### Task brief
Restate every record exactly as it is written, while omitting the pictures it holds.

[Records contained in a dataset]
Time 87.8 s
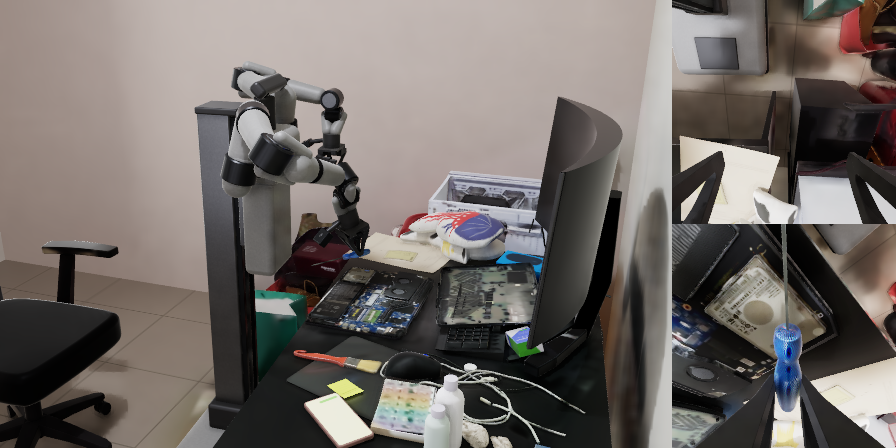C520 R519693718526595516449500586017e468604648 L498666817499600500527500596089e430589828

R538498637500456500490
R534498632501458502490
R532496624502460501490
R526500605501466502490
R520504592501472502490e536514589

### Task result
Time 87.8 s
C520 R519693718526595516449500586017e468604648 L498666817499600500527500596089e430589828

R538498637500456500490
R534498632501458502490
R532496624502460501490
R526500605501466502490
R520504592501472502490e536514589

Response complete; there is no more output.